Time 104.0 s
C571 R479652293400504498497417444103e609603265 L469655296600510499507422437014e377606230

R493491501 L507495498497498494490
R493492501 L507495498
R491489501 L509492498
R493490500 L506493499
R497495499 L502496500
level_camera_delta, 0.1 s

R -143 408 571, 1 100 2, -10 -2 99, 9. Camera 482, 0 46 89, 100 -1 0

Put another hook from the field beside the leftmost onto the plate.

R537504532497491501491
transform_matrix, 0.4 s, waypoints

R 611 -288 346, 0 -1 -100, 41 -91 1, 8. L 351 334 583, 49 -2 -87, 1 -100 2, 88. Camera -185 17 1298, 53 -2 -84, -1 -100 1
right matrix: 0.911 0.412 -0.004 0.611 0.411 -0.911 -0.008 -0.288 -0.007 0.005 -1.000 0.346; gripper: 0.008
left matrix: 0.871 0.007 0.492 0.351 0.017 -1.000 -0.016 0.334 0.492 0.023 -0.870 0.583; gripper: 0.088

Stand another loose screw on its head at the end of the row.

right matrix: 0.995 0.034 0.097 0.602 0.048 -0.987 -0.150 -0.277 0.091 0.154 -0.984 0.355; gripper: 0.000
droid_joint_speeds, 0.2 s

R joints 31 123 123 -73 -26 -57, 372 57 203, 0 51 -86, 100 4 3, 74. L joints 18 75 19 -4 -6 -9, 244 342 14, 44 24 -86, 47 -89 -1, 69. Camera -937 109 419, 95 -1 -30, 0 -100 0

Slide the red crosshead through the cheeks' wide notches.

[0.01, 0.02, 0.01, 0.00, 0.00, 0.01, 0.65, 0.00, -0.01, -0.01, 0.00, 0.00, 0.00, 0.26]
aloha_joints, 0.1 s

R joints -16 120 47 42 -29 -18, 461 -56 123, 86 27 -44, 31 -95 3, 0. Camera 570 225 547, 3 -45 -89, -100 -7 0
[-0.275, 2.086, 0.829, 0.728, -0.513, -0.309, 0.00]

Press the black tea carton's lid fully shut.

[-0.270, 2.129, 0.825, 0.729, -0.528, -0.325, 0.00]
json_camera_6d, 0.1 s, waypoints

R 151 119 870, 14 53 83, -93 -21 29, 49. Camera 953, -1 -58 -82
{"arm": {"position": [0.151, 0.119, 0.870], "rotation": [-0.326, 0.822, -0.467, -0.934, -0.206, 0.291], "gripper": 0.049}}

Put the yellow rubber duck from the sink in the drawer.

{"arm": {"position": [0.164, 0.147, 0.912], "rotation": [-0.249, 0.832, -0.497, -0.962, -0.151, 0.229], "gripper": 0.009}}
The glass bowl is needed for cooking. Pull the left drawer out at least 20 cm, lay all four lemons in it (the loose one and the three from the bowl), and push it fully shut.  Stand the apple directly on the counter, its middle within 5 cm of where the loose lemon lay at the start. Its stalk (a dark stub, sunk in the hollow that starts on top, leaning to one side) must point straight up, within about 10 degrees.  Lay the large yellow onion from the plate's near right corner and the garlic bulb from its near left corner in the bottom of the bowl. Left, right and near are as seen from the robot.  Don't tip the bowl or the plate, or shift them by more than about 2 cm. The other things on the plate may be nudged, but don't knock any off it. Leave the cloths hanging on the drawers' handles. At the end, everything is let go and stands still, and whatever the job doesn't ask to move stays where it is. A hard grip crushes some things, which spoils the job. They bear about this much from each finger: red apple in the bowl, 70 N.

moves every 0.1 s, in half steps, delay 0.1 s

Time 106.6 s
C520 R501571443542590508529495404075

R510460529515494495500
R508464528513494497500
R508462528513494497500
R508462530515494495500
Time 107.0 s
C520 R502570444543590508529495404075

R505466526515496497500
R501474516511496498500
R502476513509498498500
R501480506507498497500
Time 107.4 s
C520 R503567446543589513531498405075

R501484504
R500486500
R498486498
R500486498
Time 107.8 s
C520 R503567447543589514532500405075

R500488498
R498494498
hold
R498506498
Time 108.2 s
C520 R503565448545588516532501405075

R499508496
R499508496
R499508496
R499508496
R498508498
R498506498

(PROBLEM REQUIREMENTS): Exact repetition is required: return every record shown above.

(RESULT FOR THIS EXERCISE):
Time 104.0 s
C571 R479652293400504498497417444103e609603265 L469655296600510499507422437014e377606230

R493491501 L507495498497498494490
R493492501 L507495498
R491489501 L509492498
R493490500 L506493499
R497495499 L502496500
level_camera_delta, 0.1 s

R -143 408 571, 1 100 2, -10 -2 99, 9. Camera 482, 0 46 89, 100 -1 0

Put another hook from the field beside the leftmost onto the plate.

R537504532497491501491
transform_matrix, 0.4 s, waypoints

R 611 -288 346, 0 -1 -100, 41 -91 1, 8. L 351 334 583, 49 -2 -87, 1 -100 2, 88. Camera -185 17 1298, 53 -2 -84, -1 -100 1
right matrix: 0.911 0.412 -0.004 0.611 0.411 -0.911 -0.008 -0.288 -0.007 0.005 -1.000 0.346; gripper: 0.008
left matrix: 0.871 0.007 0.492 0.351 0.017 -1.000 -0.016 0.334 0.492 0.023 -0.870 0.583; gripper: 0.088

Stand another loose screw on its head at the end of the row.

right matrix: 0.995 0.034 0.097 0.602 0.048 -0.987 -0.150 -0.277 0.091 0.154 -0.984 0.355; gripper: 0.000
droid_joint_speeds, 0.2 s

R joints 31 123 123 -73 -26 -57, 372 57 203, 0 51 -86, 100 4 3, 74. L joints 18 75 19 -4 -6 -9, 244 342 14, 44 24 -86, 47 -89 -1, 69. Camera -937 109 419, 95 -1 -30, 0 -100 0

Slide the red crosshead through the cheeks' wide notches.

[0.01, 0.02, 0.01, 0.00, 0.00, 0.01, 0.65, 0.00, -0.01, -0.01, 0.00, 0.00, 0.00, 0.26]
aloha_joints, 0.1 s

R joints -16 120 47 42 -29 -18, 461 -56 123, 86 27 -44, 31 -95 3, 0. Camera 570 225 547, 3 -45 -89, -100 -7 0
[-0.275, 2.086, 0.829, 0.728, -0.513, -0.309, 0.00]

Press the black tea carton's lid fully shut.

[-0.270, 2.129, 0.825, 0.729, -0.528, -0.325, 0.00]
json_camera_6d, 0.1 s, waypoints

R 151 119 870, 14 53 83, -93 -21 29, 49. Camera 953, -1 -58 -82
{"arm": {"position": [0.151, 0.119, 0.870], "rotation": [-0.326, 0.822, -0.467, -0.934, -0.206, 0.291], "gripper": 0.049}}

Put the yellow rubber duck from the sink in the drawer.

{"arm": {"position": [0.164, 0.147, 0.912], "rotation": [-0.249, 0.832, -0.497, -0.962, -0.151, 0.229], "gripper": 0.009}}
The glass bowl is needed for cooking. Pull the left drawer out at least 20 cm, lay all four lemons in it (the loose one and the three from the bowl), and push it fully shut.  Stand the apple directly on the counter, its middle within 5 cm of where the loose lemon lay at the start. Its stalk (a dark stub, sunk in the hollow that starts on top, leaning to one side) must point straight up, within about 10 degrees.  Lay the large yellow onion from the plate's near right corner and the garlic bulb from its near left corner in the bottom of the bowl. Left, right and near are as seen from the robot.  Don't tip the bowl or the plate, or shift them by more than about 2 cm. The other things on the plate may be nudged, but don't knock any off it. Leave the cloths hanging on the drawers' handles. At the end, everything is let go and stands still, and whatever the job doesn't ask to move stays where it is. A hard grip crushes some things, which spoils the job. They bear about this much from each finger: red apple in the bowl, 70 N.

moves every 0.1 s, in half steps, delay 0.1 s

Time 106.6 s
C520 R501571443542590508529495404075

R510460529515494495500
R508464528513494497500
R508462528513494497500
R508462530515494495500
Time 107.0 s
C520 R502570444543590508529495404075

R505466526515496497500
R501474516511496498500
R502476513509498498500
R501480506507498497500
Time 107.4 s
C520 R503567446543589513531498405075

R501484504
R500486500
R498486498
R500486498
Time 107.8 s
C520 R503567447543589514532500405075

R500488498
R498494498
hold
R498506498
Time 108.2 s
C520 R503565448545588516532501405075

R499508496
R499508496
R499508496
R499508496
R498508498
R498506498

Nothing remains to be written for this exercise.